Rotating logs without restart, multiple process problem

Here is the deal:
I have a multiple process system (pre-fork model, similar to apache). all processes are writing to the same log file (in fact a binary log file recording requests and responses, but no matter).
I protect against concurrent access to the log via a shared memory lock, and when the file reach a certain size the process that notices it first roll the logs by:
closing the file.
renaming log.bin -> log.bin.1, log.bin.1 -> log.bin.2 and so on.
deleting logs that are beyond the max allowed number of logs. (say, log.bin.10)
opening a new log.bin file
The problem is that other processes are unaware, and are in fact continue to write to the old log file (which was renamed to log.bin.1).

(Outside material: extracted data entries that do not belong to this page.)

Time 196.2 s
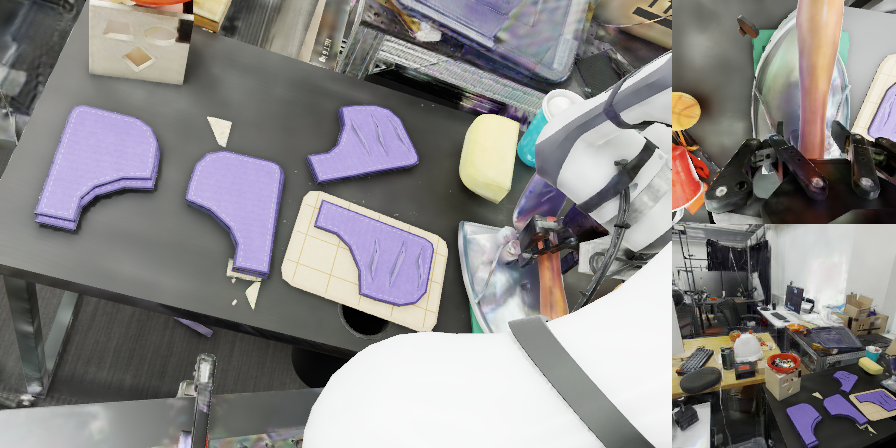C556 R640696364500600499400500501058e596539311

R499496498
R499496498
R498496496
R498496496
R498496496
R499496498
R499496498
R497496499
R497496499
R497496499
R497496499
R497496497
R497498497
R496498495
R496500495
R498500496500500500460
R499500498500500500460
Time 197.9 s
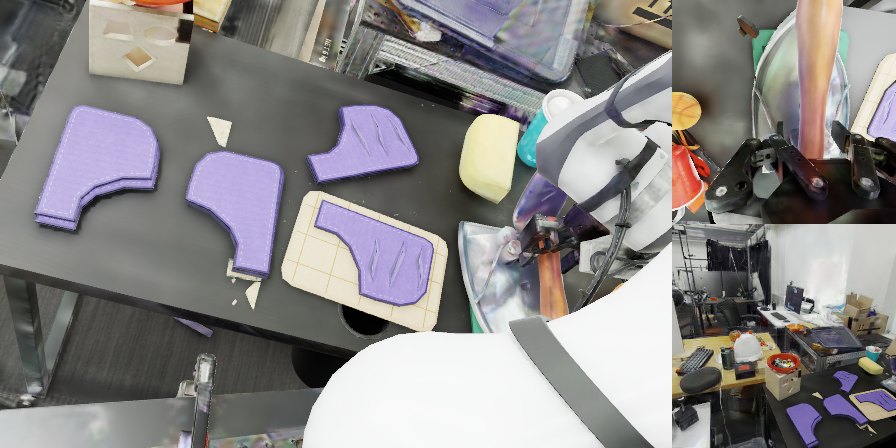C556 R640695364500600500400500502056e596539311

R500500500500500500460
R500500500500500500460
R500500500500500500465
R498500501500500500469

I can think of several solutions:
some sort of rpc to notify other processes to reopen the log (maybe even a singal). I don't particularly like it.

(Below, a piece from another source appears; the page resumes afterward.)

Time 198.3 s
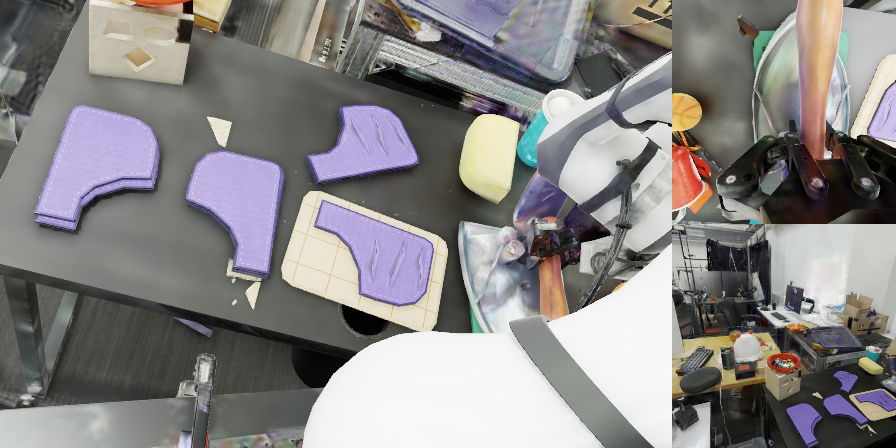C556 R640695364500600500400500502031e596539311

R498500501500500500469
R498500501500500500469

have processes check the file length via the opened file stream, and somehow detect that the file was renamed under them and reopen log.bin file.
None of those is very elegant in my opinion.

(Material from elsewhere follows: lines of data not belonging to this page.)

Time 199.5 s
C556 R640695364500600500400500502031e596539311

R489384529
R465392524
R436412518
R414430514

thoughts? recommendations?
Your solution seems fine, but you should store an integer with inode of current logging file in shared memory (see stat(2) with stat.st_ino member).
This way, all process kept a local variable with the opened inode file.
The shared var must be updated when rotating by only one process, and all other process are aware by checking a difference between the local inode and the shared inode. It should induce a reopening.
What about opening the file by name each time before writing a log entry?
get shared memory lock
open file by name
write log entry
close file
release lock
Or you could create a logging process, which receives log messages from the other processes and handles all the rotating transparently from them.
You don't say what language you're using but your processes should all log to a log process and the log process abstracts the file writing.
Logging client1 -> |
Logging client2 -> |
Logging client3 -> | Logging queue (with process lock) -> logging writer -> file roller
Logging client4 -> |
You could copy log.bin to log.bin.1 and then truncate the log.bin file.
So the problems can still write to the old file pointer, which is empty now.
See also man logrotate:
copytruncate
Truncate the original log file to zero size in place after cre‐
ating a copy, instead of moving the old log file and optionally
creating a new one. It can be used when some program cannot be
told to close its logfile and thus might continue writing
(appending) to the previous log file forever. Note that there
is a very small time slice between copying the file and truncat‐
ing it, so some logging data might be lost. When this option is
used, the create option will have no effect, as the old log file
stays in place.
Since you're using shared memory, and if you know how many processes are using the log file.
You can create an array of flags in shared memory, telling each of the processes that the file has been rotated. Each process then resets the flag so that it doesn't re-open the file continuously.